Irish-led team discovers new strand of ancient European human genome

16 Nov 2015

The remains discovered by the team. Image via Daniel Bradley/TCD

An international team led by scientists from Trinity College Dublin (TCD) and Cambridge University in the UK has discovered a new genetic strand of an ancient human European hunter-gatherer descendent.

The discovery of the ancient European human genome was by no means an easy feat given that it is considered notoriously difficult to work with ancient DNA samples as they degrade over time and often vanish before researchers are able to analyse them.

But, thankfully, the team was able to locate genomes from the remains of two individuals found in a cave in Georgia, as caves are often the best locations for DNA to be preserved in due to their cool, dry environment.

From their analysis, the genomes discovered in the Georgian caves show the pair lived in the Caucasus thousands of years apart, 13,300 and 9,700 years ago.

And now it appears that among the genomes sequenced is the first ever sequencing of one from the Late Upper Palaeolithic period with the results published today (16 November) in Nature Communications.

The entrance to the Satsurblia Cave in Georgia where the remains was discovered.  Image via Daniel Bradley/TCD

The entrance to the Satsurblia Cave in Georgia where the remains was discovered. Image via Daniel Bradley/TCD

To put into terms the life that these people would have led, their existence as hunter-gatherers would have been shortly after the melting of the ice sheets that followed the ending of the Ice Age and thousands of years before humans began organised agriculture.

“This new lineage diverged from western European hunter-gatherers around the time of the first migrations of early modern humans into Europe about 45,000 years ago and from the ancestors of early farmers around the time of the glacial maximum, 25,000 years ago,” said Andrea Manica of Cambridge University who was involved in the study.
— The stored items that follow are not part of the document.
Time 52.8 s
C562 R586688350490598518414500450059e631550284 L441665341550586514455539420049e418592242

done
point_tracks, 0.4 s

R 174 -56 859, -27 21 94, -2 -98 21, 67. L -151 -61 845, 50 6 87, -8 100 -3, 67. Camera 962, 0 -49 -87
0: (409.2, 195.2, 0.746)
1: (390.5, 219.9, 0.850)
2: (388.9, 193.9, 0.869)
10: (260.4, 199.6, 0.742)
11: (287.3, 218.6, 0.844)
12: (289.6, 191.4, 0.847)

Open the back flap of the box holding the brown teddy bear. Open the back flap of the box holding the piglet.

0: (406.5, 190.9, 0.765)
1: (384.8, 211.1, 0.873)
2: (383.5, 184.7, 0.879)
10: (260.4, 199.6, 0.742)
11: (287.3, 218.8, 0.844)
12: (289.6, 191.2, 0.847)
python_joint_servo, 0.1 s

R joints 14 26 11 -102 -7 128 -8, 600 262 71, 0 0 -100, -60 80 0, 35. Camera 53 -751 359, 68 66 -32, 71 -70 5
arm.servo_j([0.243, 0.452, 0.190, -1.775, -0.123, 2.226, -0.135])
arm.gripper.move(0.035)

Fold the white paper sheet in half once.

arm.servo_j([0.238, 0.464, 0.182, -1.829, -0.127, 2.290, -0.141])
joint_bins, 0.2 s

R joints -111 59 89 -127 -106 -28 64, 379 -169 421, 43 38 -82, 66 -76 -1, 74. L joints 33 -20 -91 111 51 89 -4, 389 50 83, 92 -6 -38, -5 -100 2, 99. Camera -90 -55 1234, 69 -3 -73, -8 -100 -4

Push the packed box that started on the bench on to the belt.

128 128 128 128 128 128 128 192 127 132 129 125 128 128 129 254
However, the long isolation of the Caucasus strand of ancestry from other European components ended in the Bronze Age when it swept into Europe carried by horse-borne Steppe herders.

But while it is associated with the earliest European humans, this particular strand influenced human development further east in central and south Asia, where this strand of ancestry may have flowed in with the bringers of Indo-Aryan languages.

The lead researcher for the TCD team, Prof Daniel Bradley, said of the discovery: “This is a major new piece in the human ancestry jigsaw, the influence of which is now present within almost all populations from the European continent and many beyond.”